This paper advances the line of research that derives non‑uniform circuit lower bounds from uniform fine‑grained hardness assumptions, focusing on three combinatorial objects: monotone Boolean functions, rigid matrices, and high‑rank tensors. The authors introduce a novel type of assumption—input‑oblivious co‑nondeterministic time lower bounds for SAT‑type problems—and show how such assumptions can be leveraged to construct explicit generators for objects that are provably hard for certain restricted computational models.

The first main result assumes that for some ε>0 and integer k≥3, k‑SAT cannot be solved in input‑oblivious co‑nondeterministic time O(2^{(1/2+ε)n}). Under this hypothesis the authors construct a family of monotone Boolean functions that lie in coNP and require monotone circuits of size at least 2^{Ω(n/ log n)}. This improves the previous best monotone lower bound of 2^{Ω(√n)} and yields a “win‑win” statement: either NSETH fails, giving the known series‑parallel lower bound ω(n) for E^{NP}, or else the new monotone lower bound holds. The proof uses a fine‑grained reduction that maps SAT instances to monotone functions, together with a lifting argument that translates the hardness of the SAT verifier into a monotone circuit size lower bound.

The second contribution concerns the class Q_{n}^{t}, defined as the set of Boolean functions where any t zero‑outputs share a common zero coordinate. Assuming the Non‑deterministic Exponential Time Hypothesis (NETH), the authors exhibit, for infinitely many n, a function f∈Q_{n}^{t}∩coNP/poly such that any circuit composed solely of threshold gates THR_{ℓ+1} (for arbitrary ℓ) that computes a function dominating f must have size 2^{Ω(n)}. This shows that even very simple threshold‑only circuits cannot efficiently represent certain functions that are easy for general circuits, providing another win‑win: either NETH fails and E^{NP} lacks linear‑size circuits, or the threshold lower bound holds.

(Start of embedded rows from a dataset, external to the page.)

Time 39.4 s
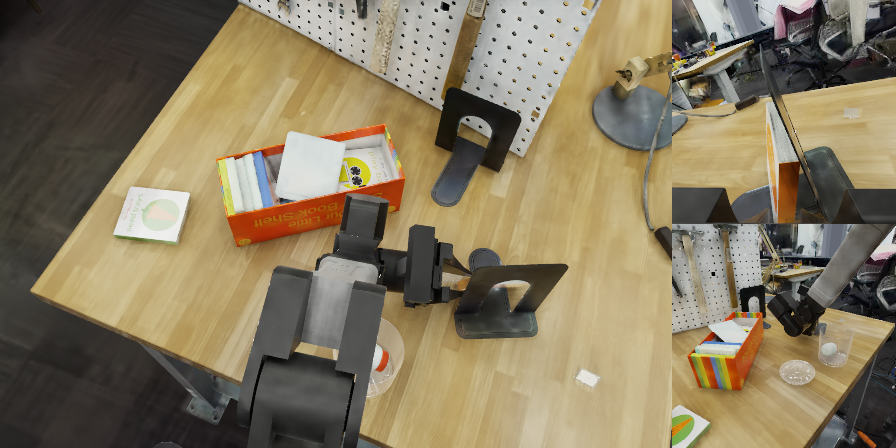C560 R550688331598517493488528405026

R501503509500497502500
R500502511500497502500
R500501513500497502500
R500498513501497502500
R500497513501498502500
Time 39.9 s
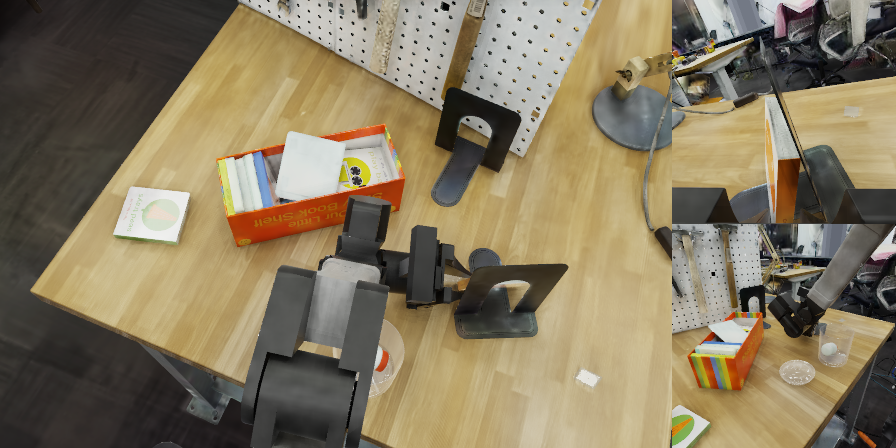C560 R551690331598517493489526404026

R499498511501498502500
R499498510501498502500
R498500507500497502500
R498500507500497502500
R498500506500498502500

The third and fourth results turn to algebraic objects. Assuming that for every ε>0, MAX‑3‑SAT cannot be solved in co‑nondeterministic time O(2^{(1−ε)n}), the authors construct two families of generators:

  1. A matrix generator g: {0,1}^{O(log 1)} → F^{k×k} computable in polynomial time, such that for infinitely many k there exists a seed s with g(s) having rigidity k^{1−δ} and size k^{2−δ} (for any constant δ>0). This exceeds the best known explicit rigidity constructions.

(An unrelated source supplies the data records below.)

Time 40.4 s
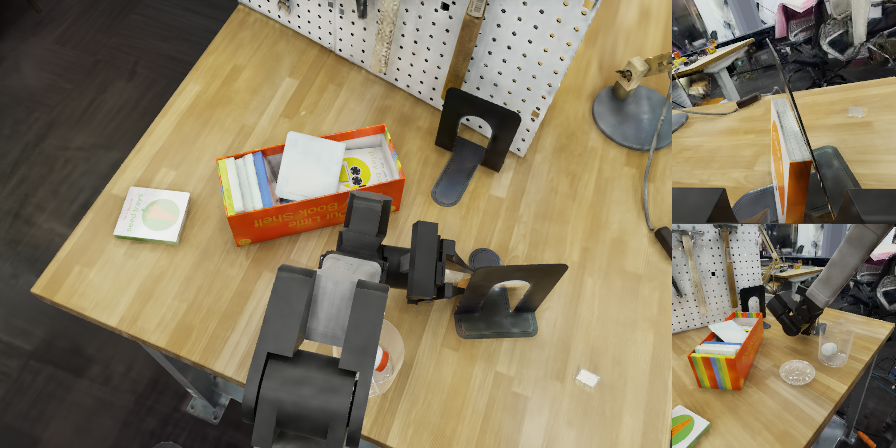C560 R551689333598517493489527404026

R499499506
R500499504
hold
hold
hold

  2. A tensor generator h: {0,1}^{O(log 1)} → F^{k×k×k} also computable in polynomial time, such that for infinitely many k either the matrix from (1) has the above rigidity or the tensor h(s) has rank at least k^{1+Δ} for some constant Δ>0.

These generators provide conditional explicit examples of matrices and tensors that are far harder than any previously known constructions. By plugging the rigidity bound into the framework of canonical circuits (Goldreich–Wigderson), the authors obtain conditional lower bounds for depth‑three circuits: an explicit bilinear function requiring canonical circuits of size 2^{Ω(n^{2/3−δ})} or a trilinear function requiring arithmetic circuits of size Ω(n^{1.25}). This improves recent results of Goldreich and addresses an open problem from prior work.

Technically, the paper combines fine‑grained reductions, hardness amplification, monotone lifting, and threshold‑gate analysis. The reductions are crafted so that the nondeterministic verifier’s proof length depends only on the input size, enabling the construction of small‑seed generators. The monotone lifting translates SAT hardness into monotone circuit size, while the threshold analysis leverages known characterizations of Q_{n}^{t} as THR‑gate circuits.

In summary, the work introduces a new paradigm for obtaining conditional non‑uniform lower bounds from input‑oblivious co‑nondeterministic time assumptions. It yields stronger monotone circuit lower bounds, novel hardness results for threshold‑only circuits, and conditional explicit constructions of highly rigid matrices and high‑rank tensors, thereby deepening our understanding of the interplay between fine‑grained algorithmic hardness and structural complexity.